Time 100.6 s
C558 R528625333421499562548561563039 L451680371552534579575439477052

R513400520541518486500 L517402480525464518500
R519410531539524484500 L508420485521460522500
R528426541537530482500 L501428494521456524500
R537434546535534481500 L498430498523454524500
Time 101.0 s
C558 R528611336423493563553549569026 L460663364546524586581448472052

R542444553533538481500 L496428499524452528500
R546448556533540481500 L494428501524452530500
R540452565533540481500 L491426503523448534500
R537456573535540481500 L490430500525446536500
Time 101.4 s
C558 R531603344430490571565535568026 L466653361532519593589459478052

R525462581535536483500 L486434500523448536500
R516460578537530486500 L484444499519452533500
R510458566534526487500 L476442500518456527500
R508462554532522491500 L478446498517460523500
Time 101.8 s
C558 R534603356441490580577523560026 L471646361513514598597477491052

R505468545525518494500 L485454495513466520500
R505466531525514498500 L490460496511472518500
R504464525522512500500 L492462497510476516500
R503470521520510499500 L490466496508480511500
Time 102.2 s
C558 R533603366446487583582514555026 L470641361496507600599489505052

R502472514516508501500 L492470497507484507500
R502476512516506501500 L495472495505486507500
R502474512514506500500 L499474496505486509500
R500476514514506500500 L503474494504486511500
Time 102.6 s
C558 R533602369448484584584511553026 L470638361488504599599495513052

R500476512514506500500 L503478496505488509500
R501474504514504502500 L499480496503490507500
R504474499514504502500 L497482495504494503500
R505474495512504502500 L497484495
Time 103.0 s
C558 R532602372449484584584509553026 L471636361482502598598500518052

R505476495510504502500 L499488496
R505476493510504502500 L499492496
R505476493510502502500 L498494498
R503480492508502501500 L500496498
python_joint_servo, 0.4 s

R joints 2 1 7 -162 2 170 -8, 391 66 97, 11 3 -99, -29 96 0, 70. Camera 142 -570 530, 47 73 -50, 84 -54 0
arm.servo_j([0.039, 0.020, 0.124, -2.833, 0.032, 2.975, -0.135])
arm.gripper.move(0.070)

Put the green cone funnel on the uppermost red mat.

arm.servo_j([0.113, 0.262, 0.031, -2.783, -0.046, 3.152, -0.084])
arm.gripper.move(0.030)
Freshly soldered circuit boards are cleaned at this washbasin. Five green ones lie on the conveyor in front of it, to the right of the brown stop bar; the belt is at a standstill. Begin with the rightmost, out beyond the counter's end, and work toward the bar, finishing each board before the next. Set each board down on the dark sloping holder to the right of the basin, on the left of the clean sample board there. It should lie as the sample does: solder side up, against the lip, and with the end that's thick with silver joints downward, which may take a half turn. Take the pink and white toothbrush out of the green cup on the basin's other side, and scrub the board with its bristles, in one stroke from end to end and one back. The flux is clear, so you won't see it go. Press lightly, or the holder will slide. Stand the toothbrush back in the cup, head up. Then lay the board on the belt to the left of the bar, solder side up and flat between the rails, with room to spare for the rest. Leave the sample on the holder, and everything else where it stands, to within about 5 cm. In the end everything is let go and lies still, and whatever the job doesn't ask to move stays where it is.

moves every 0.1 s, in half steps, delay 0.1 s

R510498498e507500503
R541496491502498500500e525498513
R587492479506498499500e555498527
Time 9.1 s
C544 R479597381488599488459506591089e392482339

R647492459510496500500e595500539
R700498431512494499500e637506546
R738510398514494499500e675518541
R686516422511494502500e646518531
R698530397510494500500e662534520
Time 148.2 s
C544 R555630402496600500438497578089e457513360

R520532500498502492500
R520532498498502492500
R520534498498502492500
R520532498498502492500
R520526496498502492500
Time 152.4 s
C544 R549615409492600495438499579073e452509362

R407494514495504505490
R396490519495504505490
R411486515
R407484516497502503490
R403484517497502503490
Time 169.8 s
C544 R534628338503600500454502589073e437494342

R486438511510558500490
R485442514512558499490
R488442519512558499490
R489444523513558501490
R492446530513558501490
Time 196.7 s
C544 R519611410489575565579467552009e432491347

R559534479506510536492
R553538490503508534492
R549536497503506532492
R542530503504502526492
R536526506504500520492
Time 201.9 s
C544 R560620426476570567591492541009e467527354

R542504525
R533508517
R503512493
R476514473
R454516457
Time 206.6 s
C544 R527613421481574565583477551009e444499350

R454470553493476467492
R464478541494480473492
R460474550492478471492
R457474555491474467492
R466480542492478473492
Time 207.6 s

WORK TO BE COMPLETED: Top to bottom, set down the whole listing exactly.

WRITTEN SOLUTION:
Time 100.6 s
C558 R528625333421499562548561563039 L451680371552534579575439477052

R513400520541518486500 L517402480525464518500
R519410531539524484500 L508420485521460522500
R528426541537530482500 L501428494521456524500
R537434546535534481500 L498430498523454524500
Time 101.0 s
C558 R528611336423493563553549569026 L460663364546524586581448472052

R542444553533538481500 L496428499524452528500
R546448556533540481500 L494428501524452530500
R540452565533540481500 L491426503523448534500
R537456573535540481500 L490430500525446536500
Time 101.4 s
C558 R531603344430490571565535568026 L466653361532519593589459478052

R525462581535536483500 L486434500523448536500
R516460578537530486500 L484444499519452533500
R510458566534526487500 L476442500518456527500
R508462554532522491500 L478446498517460523500
Time 101.8 s
C558 R534603356441490580577523560026 L471646361513514598597477491052

R505468545525518494500 L485454495513466520500
R505466531525514498500 L490460496511472518500
R504464525522512500500 L492462497510476516500
R503470521520510499500 L490466496508480511500
Time 102.2 s
C558 R533603366446487583582514555026 L470641361496507600599489505052

R502472514516508501500 L492470497507484507500
R502476512516506501500 L495472495505486507500
R502474512514506500500 L499474496505486509500
R500476514514506500500 L503474494504486511500
Time 102.6 s
C558 R533602369448484584584511553026 L470638361488504599599495513052

R500476512514506500500 L503478496505488509500
R501474504514504502500 L499480496503490507500
R504474499514504502500 L497482495504494503500
R505474495512504502500 L497484495
Time 103.0 s
C558 R532602372449484584584509553026 L471636361482502598598500518052

R505476495510504502500 L499488496
R505476493510504502500 L499492496
R505476493510502502500 L498494498
R503480492508502501500 L500496498
python_joint_servo, 0.4 s

R joints 2 1 7 -162 2 170 -8, 391 66 97, 11 3 -99, -29 96 0, 70. Camera 142 -570 530, 47 73 -50, 84 -54 0
arm.servo_j([0.039, 0.020, 0.124, -2.833, 0.032, 2.975, -0.135])
arm.gripper.move(0.070)

Put the green cone funnel on the uppermost red mat.

arm.servo_j([0.113, 0.262, 0.031, -2.783, -0.046, 3.152, -0.084])
arm.gripper.move(0.030)
Freshly soldered circuit boards are cleaned at this washbasin. Five green ones lie on the conveyor in front of it, to the right of the brown stop bar; the belt is at a standstill. Begin with the rightmost, out beyond the counter's end, and work toward the bar, finishing each board before the next. Set each board down on the dark sloping holder to the right of the basin, on the left of the clean sample board there. It should lie as the sample does: solder side up, against the lip, and with the end that's thick with silver joints downward, which may take a half turn. Take the pink and white toothbrush out of the green cup on the basin's other side, and scrub the board with its bristles, in one stroke from end to end and one back. The flux is clear, so you won't see it go. Press lightly, or the holder will slide. Stand the toothbrush back in the cup, head up. Then lay the board on the belt to the left of the bar, solder side up and flat between the rails, with room to spare for the rest. Leave the sample on the holder, and everything else where it stands, to within about 5 cm. In the end everything is let go and lies still, and whatever the job doesn't ask to move stays where it is.

moves every 0.1 s, in half steps, delay 0.1 s

R510498498e507500503
R541496491502498500500e525498513
R587492479506498499500e555498527
Time 9.1 s
C544 R479597381488599488459506591089e392482339

R647492459510496500500e595500539
R700498431512494499500e637506546
R738510398514494499500e675518541
R686516422511494502500e646518531
R698530397510494500500e662534520
Time 148.2 s
C544 R555630402496600500438497578089e457513360

R520532500498502492500
R520532498498502492500
R520534498498502492500
R520532498498502492500
R520526496498502492500
Time 152.4 s
C544 R549615409492600495438499579073e452509362

R407494514495504505490
R396490519495504505490
R411486515
R407484516497502503490
R403484517497502503490
Time 169.8 s
C544 R534628338503600500454502589073e437494342

R486438511510558500490
R485442514512558499490
R488442519512558499490
R489444523513558501490
R492446530513558501490
Time 196.7 s
C544 R519611410489575565579467552009e432491347

R559534479506510536492
R553538490503508534492
R549536497503506532492
R542530503504502526492
R536526506504500520492
Time 201.9 s
C544 R560620426476570567591492541009e467527354

R542504525
R533508517
R503512493
R476514473
R454516457
Time 206.6 s
C544 R527613421481574565583477551009e444499350

R454470553493476467492
R464478541494480473492
R460474550492478471492
R457474555491474467492
R466480542492478473492
Time 207.6 s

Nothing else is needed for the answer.